Segundo Angélica, o fato de haver mais cozinheiros, mas também mais clientes vindos do Brasil (tanto moradores quanto turistas), obriga o mercado gastronômico a se aprimorar.
"Penso que é fruto de uma valorização por que passa nossa cozinha também fora do Brasil. Temos uma culinária muito rica e saborosa. As pessoas estão mais interessadas nisso, especialmente em Portugal, pela proximidade cultural que temos", conclui.
Mais casualidade
O casal Gustavo Schmidt e Gabriela Johann estão há menos tempo no mercado português: abriram em maio o Genuíno, bar de vinhos naturais com comidinhas que mudam a cada semana. Mas se beneficiam com a presença brasileira no país.
Também baseados no Porto, dizem que conseguiram criar um ambiente despretensioso, mais aos moldes dos bares brasileiros, que começam a pulular no panorama luso, muito pela chegada de outros imigrantes.
"Há muita carência em Portugal de lugares mais descolados. Queríamos um projeto de vinho natural e comida boa, mas de maneira casual", explica Schmidt, que trabalhava no ramo de tecnologia e hoje cuida da seleção dos vinhos e do salão.
"Acho que conseguimos transportar esse senso de hospitalidade, uma extensão da nossa casa", complementa a chef Gabriela:
É notável a diferença do atendimento português e do brasileiro".
Apesar das burocracias diferentes para abrir um negócio em um novo país, o casal se diz muito contente de poder realizar em Portugal uma ideia que começou ainda no Brasil.
"A pandemia exacerbou os problemas no Brasil, tanto sociais quanto políticos, e abrir aqui pareceu uma boa opção", resume Schmidt.
Com açúcar e com semelhanças
A maior presença de brasileiros — um número que cresceu mais de 200% em cerca de 5 anos — influenciou até o cenário da pastelaria portuguesa, tão galgada na tradição do uso de gema e açúcar que remonta as freiras e monges da doçaria conventual.
A confeiteira Juliana Penteado, que comanda uma loja de doces feitos com óleos essenciais em Lisboa, diz:
Mas temos — brasileiros e portugueses — algo bastante em comum com os que encontramos por aqui: a quantidade de açúcar".

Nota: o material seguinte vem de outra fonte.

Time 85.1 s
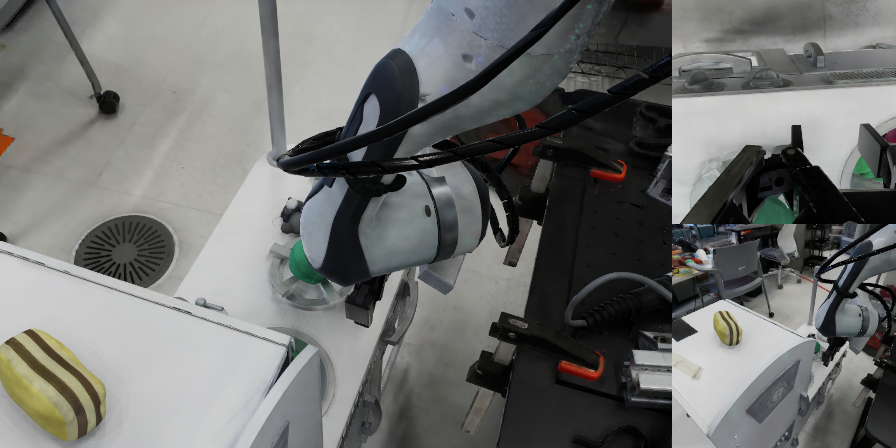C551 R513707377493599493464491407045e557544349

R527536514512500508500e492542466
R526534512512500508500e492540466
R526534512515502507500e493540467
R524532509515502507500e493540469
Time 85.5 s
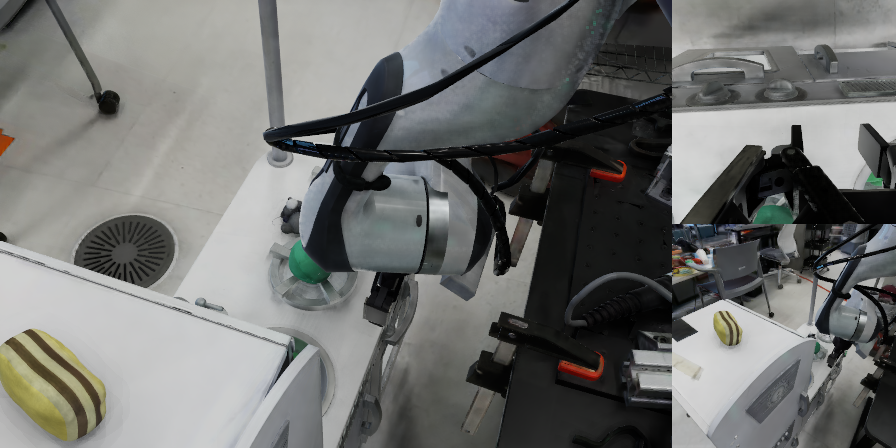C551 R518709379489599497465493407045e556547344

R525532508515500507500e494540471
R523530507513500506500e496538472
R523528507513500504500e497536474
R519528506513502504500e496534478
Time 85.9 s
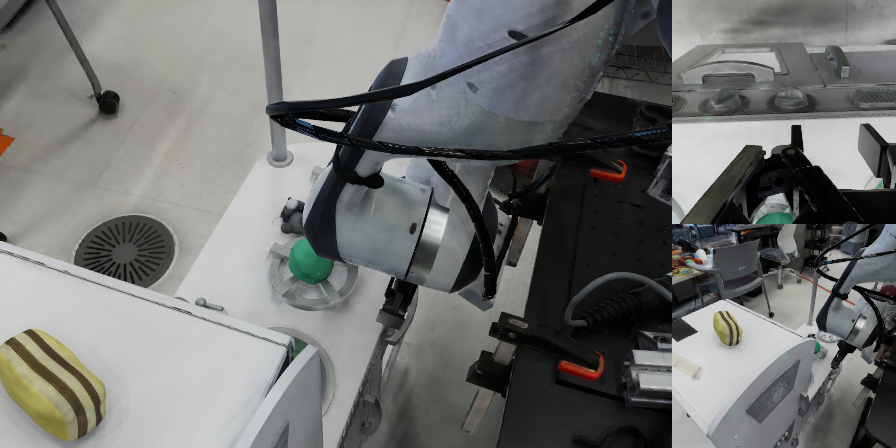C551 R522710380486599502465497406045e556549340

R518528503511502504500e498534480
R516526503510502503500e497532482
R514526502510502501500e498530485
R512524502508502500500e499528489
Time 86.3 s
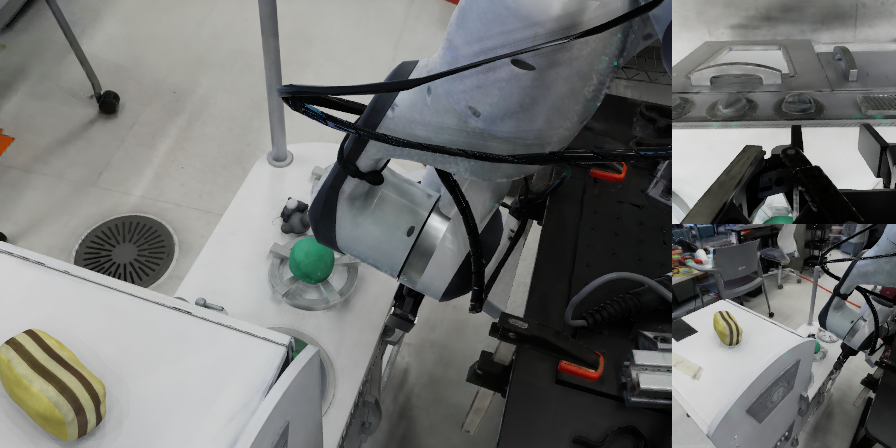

"Culturalmente também somos acostumados a comer doces bem doces, o que a meu ver foi o start para essa ligação existir. Afinal quem resiste a um brigadeiro ou um bolo caseiro bem molhadinho com uma calda por cima?", pergunta.
Nas docerias e nas festas de aniversário portuguesas, nosso doce de leite condensado e chocolate já é obrigatório — reflexo de muitos brigadeiros que já existem no país, assim como os bolos brasileiros, como o de fubá.
Da sua cozinha, no entanto, saem preparos mais em vista a uma pastelaria mais francesa, como o entremet de abacaxi com limão e menta e a torta de tiramisu. Mas Juliana diz que o que faz carrega muito de brasileiro também.
"Uma memória afetiva e nostálgica representada com muita cor, frescor de frutas, e uma equipe de mulheres brasileiras", ela diz. E, claro, as fatias de bolo do dia que são quase uma passagem de ida para a cozinha de casa. Que, agora, está no bairro ao lado.